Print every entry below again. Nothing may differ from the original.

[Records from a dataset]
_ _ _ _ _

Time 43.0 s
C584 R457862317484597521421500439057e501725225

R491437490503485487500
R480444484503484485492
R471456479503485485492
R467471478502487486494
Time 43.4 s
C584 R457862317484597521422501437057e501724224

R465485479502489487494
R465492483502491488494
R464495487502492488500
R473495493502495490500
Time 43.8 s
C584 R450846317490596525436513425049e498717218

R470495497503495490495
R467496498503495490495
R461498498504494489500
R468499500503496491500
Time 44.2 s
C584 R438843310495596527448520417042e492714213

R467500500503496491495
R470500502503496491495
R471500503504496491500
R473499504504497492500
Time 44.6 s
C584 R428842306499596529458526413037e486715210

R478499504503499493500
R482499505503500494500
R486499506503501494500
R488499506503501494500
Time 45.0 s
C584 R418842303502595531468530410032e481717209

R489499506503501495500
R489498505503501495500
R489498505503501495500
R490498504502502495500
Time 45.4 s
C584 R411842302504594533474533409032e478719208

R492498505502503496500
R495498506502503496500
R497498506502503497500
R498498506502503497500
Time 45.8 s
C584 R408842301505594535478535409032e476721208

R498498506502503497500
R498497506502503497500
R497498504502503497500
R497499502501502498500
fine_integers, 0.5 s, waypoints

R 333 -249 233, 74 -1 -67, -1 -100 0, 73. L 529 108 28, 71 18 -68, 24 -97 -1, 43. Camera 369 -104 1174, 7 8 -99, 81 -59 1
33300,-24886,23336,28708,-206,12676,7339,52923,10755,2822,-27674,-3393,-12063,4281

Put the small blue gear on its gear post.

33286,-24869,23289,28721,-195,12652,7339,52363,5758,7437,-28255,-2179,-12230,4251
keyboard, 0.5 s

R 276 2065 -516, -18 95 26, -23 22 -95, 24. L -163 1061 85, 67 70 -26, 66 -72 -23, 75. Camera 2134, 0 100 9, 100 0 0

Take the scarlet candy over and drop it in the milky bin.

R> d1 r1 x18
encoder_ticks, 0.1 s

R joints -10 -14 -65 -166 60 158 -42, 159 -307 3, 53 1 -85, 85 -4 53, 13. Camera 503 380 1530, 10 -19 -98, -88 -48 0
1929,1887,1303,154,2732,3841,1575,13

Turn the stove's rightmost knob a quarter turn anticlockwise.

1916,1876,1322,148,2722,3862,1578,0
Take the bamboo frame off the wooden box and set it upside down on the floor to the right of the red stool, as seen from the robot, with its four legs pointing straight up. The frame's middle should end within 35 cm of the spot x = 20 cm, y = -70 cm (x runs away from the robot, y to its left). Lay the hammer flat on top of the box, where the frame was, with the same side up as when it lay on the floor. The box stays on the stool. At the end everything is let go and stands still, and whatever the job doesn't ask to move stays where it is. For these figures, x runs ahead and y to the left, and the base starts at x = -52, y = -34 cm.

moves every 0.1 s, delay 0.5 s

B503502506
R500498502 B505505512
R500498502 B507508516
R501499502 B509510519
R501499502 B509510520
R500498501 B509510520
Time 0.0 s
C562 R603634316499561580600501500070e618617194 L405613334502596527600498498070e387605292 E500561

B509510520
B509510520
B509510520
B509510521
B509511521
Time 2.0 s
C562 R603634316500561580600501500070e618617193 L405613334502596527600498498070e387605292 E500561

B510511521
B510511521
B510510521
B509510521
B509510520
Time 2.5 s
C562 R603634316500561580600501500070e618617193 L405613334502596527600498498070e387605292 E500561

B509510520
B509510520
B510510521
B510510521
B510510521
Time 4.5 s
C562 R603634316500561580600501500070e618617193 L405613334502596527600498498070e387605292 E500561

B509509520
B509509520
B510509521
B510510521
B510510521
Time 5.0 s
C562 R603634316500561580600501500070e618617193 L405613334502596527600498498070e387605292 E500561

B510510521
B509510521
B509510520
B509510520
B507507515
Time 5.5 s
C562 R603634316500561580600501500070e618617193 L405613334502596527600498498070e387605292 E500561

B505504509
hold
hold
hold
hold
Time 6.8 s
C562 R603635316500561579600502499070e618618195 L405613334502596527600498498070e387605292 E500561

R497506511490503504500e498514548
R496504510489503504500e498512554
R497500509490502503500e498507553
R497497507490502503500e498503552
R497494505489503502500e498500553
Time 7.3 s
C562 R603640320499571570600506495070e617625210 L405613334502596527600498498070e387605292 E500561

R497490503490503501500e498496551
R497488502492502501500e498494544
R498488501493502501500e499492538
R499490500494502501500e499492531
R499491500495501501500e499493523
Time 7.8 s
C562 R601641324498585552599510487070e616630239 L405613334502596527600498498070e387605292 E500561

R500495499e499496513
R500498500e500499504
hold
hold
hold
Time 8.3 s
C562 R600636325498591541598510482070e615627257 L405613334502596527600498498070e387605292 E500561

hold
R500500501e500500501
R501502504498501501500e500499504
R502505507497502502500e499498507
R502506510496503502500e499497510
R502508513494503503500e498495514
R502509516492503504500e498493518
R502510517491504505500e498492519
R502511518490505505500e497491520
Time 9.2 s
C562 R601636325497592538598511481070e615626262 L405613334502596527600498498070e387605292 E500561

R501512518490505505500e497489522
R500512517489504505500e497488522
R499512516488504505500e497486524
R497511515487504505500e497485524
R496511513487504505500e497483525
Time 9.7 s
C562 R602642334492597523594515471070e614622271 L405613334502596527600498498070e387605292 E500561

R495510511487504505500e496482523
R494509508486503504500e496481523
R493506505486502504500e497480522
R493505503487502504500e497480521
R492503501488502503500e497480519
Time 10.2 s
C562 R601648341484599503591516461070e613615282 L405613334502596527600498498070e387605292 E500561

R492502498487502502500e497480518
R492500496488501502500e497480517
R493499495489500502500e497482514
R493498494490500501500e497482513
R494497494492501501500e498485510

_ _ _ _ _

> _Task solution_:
Time 43.0 s
C584 R457862317484597521421500439057e501725225

R491437490503485487500
R480444484503484485492
R471456479503485485492
R467471478502487486494
Time 43.4 s
C584 R457862317484597521422501437057e501724224

R465485479502489487494
R465492483502491488494
R464495487502492488500
R473495493502495490500
Time 43.8 s
C584 R450846317490596525436513425049e498717218

R470495497503495490495
R467496498503495490495
R461498498504494489500
R468499500503496491500
Time 44.2 s
C584 R438843310495596527448520417042e492714213

R467500500503496491495
R470500502503496491495
R471500503504496491500
R473499504504497492500
Time 44.6 s
C584 R428842306499596529458526413037e486715210

R478499504503499493500
R482499505503500494500
R486499506503501494500
R488499506503501494500
Time 45.0 s
C584 R418842303502595531468530410032e481717209

R489499506503501495500
R489498505503501495500
R489498505503501495500
R490498504502502495500
Time 45.4 s
C584 R411842302504594533474533409032e478719208

R492498505502503496500
R495498506502503496500
R497498506502503497500
R498498506502503497500
Time 45.8 s
C584 R408842301505594535478535409032e476721208

R498498506502503497500
R498497506502503497500
R497498504502503497500
R497499502501502498500
fine_integers, 0.5 s, waypoints

R 333 -249 233, 74 -1 -67, -1 -100 0, 73. L 529 108 28, 71 18 -68, 24 -97 -1, 43. Camera 369 -104 1174, 7 8 -99, 81 -59 1
33300,-24886,23336,28708,-206,12676,7339,52923,10755,2822,-27674,-3393,-12063,4281

Put the small blue gear on its gear post.

33286,-24869,23289,28721,-195,12652,7339,52363,5758,7437,-28255,-2179,-12230,4251
keyboard, 0.5 s

R 276 2065 -516, -18 95 26, -23 22 -95, 24. L -163 1061 85, 67 70 -26, 66 -72 -23, 75. Camera 2134, 0 100 9, 100 0 0

Take the scarlet candy over and drop it in the milky bin.

R> d1 r1 x18
encoder_ticks, 0.1 s

R joints -10 -14 -65 -166 60 158 -42, 159 -307 3, 53 1 -85, 85 -4 53, 13. Camera 503 380 1530, 10 -19 -98, -88 -48 0
1929,1887,1303,154,2732,3841,1575,13

Turn the stove's rightmost knob a quarter turn anticlockwise.

1916,1876,1322,148,2722,3862,1578,0
Take the bamboo frame off the wooden box and set it upside down on the floor to the right of the red stool, as seen from the robot, with its four legs pointing straight up. The frame's middle should end within 35 cm of the spot x = 20 cm, y = -70 cm (x runs away from the robot, y to its left). Lay the hammer flat on top of the box, where the frame was, with the same side up as when it lay on the floor. The box stays on the stool. At the end everything is let go and stands still, and whatever the job doesn't ask to move stays where it is. For these figures, x runs ahead and y to the left, and the base starts at x = -52, y = -34 cm.

moves every 0.1 s, delay 0.5 s

B503502506
R500498502 B505505512
R500498502 B507508516
R501499502 B509510519
R501499502 B509510520
R500498501 B509510520
Time 0.0 s
C562 R603634316499561580600501500070e618617194 L405613334502596527600498498070e387605292 E500561

B509510520
B509510520
B509510520
B509510521
B509511521
Time 2.0 s
C562 R603634316500561580600501500070e618617193 L405613334502596527600498498070e387605292 E500561

B510511521
B510511521
B510510521
B509510521
B509510520
Time 2.5 s
C562 R603634316500561580600501500070e618617193 L405613334502596527600498498070e387605292 E500561

B509510520
B509510520
B510510521
B510510521
B510510521
Time 4.5 s
C562 R603634316500561580600501500070e618617193 L405613334502596527600498498070e387605292 E500561

B509509520
B509509520
B510509521
B510510521
B510510521
Time 5.0 s
C562 R603634316500561580600501500070e618617193 L405613334502596527600498498070e387605292 E500561

B510510521
B509510521
B509510520
B509510520
B507507515
Time 5.5 s
C562 R603634316500561580600501500070e618617193 L405613334502596527600498498070e387605292 E500561

B505504509
hold
hold
hold
hold
Time 6.8 s
C562 R603635316500561579600502499070e618618195 L405613334502596527600498498070e387605292 E500561

R497506511490503504500e498514548
R496504510489503504500e498512554
R497500509490502503500e498507553
R497497507490502503500e498503552
R497494505489503502500e498500553
Time 7.3 s
C562 R603640320499571570600506495070e617625210 L405613334502596527600498498070e387605292 E500561

R497490503490503501500e498496551
R497488502492502501500e498494544
R498488501493502501500e499492538
R499490500494502501500e499492531
R499491500495501501500e499493523
Time 7.8 s
C562 R601641324498585552599510487070e616630239 L405613334502596527600498498070e387605292 E500561

R500495499e499496513
R500498500e500499504
hold
hold
hold
Time 8.3 s
C562 R600636325498591541598510482070e615627257 L405613334502596527600498498070e387605292 E500561

hold
R500500501e500500501
R501502504498501501500e500499504
R502505507497502502500e499498507
R502506510496503502500e499497510
R502508513494503503500e498495514
R502509516492503504500e498493518
R502510517491504505500e498492519
R502511518490505505500e497491520
Time 9.2 s
C562 R601636325497592538598511481070e615626262 L405613334502596527600498498070e387605292 E500561

R501512518490505505500e497489522
R500512517489504505500e497488522
R499512516488504505500e497486524
R497511515487504505500e497485524
R496511513487504505500e497483525
Time 9.7 s
C562 R602642334492597523594515471070e614622271 L405613334502596527600498498070e387605292 E500561

R495510511487504505500e496482523
R494509508486503504500e496481523
R493506505486502504500e497480522
R493505503487502504500e497480521
R492503501488502503500e497480519
Time 10.2 s
C562 R601648341484599503591516461070e613615282 L405613334502596527600498498070e387605292 E500561

R492502498487502502500e497480518
R492500496488501502500e497480517
R493499495489500502500e497482514
R493498494490500501500e497482513
R494497494492501501500e498485510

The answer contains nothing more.